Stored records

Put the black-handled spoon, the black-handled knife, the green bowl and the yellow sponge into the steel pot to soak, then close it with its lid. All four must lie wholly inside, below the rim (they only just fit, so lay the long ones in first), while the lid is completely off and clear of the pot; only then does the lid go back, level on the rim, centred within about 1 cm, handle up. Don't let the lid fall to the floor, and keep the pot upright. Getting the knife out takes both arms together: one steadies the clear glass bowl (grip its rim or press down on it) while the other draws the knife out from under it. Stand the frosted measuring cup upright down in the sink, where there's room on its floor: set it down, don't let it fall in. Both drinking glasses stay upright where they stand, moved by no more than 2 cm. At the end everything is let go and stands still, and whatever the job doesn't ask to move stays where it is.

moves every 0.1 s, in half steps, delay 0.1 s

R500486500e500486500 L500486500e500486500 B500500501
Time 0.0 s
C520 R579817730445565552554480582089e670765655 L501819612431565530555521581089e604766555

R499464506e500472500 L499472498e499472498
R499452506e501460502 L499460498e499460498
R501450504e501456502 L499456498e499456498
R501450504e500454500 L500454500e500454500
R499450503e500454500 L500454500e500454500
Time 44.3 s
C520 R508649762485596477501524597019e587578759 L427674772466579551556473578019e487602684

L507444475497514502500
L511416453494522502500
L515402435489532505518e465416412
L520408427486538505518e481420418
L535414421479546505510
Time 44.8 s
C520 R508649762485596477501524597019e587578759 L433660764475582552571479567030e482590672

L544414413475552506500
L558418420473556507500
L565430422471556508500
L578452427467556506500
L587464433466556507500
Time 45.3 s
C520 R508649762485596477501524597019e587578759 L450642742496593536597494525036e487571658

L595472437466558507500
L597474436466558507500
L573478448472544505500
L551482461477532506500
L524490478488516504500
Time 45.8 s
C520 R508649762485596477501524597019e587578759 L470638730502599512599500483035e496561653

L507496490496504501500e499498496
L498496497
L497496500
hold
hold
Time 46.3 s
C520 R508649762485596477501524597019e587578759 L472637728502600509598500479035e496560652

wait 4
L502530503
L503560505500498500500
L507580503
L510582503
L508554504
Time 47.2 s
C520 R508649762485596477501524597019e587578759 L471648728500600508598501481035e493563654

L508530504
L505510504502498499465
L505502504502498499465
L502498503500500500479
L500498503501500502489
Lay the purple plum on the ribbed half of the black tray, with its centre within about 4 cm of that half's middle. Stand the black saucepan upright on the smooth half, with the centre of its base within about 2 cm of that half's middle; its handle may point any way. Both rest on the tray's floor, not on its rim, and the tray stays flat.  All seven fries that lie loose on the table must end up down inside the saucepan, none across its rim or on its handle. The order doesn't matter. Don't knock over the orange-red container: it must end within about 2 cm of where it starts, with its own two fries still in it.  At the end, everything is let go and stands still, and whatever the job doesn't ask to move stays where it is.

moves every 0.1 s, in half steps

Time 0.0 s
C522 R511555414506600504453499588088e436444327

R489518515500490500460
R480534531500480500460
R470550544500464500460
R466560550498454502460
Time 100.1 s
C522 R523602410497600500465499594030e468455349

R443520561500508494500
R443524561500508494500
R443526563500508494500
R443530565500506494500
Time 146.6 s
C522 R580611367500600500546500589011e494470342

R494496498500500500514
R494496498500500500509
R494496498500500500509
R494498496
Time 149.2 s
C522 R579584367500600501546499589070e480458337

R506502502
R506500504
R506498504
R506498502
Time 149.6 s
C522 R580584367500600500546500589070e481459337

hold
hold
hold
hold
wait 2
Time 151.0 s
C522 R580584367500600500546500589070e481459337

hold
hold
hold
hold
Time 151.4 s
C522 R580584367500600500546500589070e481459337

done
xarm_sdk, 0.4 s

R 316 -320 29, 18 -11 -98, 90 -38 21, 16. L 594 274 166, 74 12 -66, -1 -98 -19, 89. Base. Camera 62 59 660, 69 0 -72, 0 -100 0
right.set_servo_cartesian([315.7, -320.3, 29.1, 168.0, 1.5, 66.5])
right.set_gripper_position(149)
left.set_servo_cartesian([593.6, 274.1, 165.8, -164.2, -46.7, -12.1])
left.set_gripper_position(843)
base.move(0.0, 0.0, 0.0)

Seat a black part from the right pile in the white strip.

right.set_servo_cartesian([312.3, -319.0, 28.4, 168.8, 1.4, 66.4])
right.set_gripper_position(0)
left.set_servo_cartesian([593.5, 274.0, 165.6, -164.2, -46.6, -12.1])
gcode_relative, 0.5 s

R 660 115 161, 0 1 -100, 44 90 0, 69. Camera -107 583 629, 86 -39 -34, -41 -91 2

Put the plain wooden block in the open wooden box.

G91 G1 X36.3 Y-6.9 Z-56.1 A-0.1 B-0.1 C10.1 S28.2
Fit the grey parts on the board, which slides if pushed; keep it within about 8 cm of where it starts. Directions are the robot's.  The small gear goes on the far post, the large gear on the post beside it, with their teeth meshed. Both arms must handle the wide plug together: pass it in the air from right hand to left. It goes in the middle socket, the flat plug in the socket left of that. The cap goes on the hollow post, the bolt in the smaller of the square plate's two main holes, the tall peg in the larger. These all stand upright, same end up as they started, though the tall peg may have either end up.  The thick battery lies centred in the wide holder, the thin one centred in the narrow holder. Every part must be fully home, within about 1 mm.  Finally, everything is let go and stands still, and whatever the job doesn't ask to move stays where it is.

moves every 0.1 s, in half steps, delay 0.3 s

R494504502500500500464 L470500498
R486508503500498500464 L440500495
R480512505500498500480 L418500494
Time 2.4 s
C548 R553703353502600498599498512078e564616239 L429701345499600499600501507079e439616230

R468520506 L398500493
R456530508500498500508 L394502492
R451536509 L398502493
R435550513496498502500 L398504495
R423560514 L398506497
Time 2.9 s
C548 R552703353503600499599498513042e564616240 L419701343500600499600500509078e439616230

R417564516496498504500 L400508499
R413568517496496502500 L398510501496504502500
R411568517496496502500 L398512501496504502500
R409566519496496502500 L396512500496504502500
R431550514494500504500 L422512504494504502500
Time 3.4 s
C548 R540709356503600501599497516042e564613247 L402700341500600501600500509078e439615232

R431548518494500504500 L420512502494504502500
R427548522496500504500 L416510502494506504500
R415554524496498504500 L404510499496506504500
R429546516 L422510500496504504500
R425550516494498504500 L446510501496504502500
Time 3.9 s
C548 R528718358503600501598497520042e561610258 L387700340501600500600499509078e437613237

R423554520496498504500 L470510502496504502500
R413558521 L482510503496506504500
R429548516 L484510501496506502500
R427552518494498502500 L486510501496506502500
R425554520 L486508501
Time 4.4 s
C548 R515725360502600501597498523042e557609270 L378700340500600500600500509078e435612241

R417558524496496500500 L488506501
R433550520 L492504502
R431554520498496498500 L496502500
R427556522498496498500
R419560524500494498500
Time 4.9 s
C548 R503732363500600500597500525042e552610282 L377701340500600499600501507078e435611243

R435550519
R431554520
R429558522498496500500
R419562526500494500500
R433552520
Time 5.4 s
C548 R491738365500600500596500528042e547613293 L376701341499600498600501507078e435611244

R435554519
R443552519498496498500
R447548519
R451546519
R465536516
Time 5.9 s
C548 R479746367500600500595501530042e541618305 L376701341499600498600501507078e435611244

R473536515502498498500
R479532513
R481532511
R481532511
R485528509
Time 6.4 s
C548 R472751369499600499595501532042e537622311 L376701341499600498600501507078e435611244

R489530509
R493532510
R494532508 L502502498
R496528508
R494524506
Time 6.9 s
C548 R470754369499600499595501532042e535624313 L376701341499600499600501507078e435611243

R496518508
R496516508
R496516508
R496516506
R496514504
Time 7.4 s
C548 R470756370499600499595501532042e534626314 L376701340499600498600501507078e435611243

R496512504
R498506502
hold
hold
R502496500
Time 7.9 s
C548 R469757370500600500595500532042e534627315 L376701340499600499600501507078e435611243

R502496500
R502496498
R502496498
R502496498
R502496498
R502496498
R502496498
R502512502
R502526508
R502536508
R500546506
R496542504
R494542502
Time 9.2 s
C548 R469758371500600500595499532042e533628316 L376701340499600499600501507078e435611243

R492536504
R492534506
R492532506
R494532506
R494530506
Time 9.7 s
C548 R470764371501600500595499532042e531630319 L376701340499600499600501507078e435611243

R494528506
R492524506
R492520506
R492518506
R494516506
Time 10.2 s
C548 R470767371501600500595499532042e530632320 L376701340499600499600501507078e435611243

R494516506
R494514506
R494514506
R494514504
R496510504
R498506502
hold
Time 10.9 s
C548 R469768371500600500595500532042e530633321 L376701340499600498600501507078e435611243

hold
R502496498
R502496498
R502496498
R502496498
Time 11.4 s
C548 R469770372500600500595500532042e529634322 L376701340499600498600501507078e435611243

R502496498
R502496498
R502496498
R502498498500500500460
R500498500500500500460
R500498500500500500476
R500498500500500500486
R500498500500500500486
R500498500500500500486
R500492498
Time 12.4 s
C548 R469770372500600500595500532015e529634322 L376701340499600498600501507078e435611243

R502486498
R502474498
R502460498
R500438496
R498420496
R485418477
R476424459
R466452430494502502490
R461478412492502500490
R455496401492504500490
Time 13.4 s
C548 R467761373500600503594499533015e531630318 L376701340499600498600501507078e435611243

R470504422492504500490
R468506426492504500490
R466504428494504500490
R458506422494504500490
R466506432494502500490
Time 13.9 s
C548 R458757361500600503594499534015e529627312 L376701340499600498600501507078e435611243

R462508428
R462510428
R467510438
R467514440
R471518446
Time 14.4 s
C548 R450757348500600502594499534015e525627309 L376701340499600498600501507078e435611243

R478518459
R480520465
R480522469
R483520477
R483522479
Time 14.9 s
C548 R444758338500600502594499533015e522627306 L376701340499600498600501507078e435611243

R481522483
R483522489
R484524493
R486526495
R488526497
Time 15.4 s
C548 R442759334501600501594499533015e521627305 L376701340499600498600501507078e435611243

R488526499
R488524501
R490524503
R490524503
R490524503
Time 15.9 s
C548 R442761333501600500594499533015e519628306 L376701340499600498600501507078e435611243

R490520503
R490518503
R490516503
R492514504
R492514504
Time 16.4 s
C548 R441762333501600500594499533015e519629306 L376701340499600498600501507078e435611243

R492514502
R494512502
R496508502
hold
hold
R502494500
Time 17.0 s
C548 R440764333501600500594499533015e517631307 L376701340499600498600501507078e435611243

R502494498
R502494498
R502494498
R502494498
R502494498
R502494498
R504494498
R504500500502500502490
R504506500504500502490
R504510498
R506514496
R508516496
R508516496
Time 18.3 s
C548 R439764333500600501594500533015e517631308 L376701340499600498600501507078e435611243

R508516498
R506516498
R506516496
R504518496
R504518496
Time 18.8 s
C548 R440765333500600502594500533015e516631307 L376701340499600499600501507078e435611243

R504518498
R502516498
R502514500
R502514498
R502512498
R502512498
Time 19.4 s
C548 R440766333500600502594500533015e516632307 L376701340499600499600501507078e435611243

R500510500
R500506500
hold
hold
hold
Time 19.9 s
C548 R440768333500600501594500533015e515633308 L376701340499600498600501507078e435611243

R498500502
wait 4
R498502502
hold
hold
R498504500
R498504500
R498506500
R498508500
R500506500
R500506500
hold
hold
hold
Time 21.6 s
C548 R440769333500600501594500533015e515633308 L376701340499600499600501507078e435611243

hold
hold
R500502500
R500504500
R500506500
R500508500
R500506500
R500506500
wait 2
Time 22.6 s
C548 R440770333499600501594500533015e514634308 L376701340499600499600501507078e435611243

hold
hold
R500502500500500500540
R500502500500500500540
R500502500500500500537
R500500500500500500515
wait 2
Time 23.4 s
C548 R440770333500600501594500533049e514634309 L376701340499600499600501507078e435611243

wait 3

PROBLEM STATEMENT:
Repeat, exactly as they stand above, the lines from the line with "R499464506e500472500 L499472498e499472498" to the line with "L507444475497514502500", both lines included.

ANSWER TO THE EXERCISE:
R499464506e500472500 L499472498e499472498
R499452506e501460502 L499460498e499460498
R501450504e501456502 L499456498e499456498
R501450504e500454500 L500454500e500454500
R499450503e500454500 L500454500e500454500
Time 44.3 s
C520 R508649762485596477501524597019e587578759 L427674772466579551556473578019e487602684

L507444475497514502500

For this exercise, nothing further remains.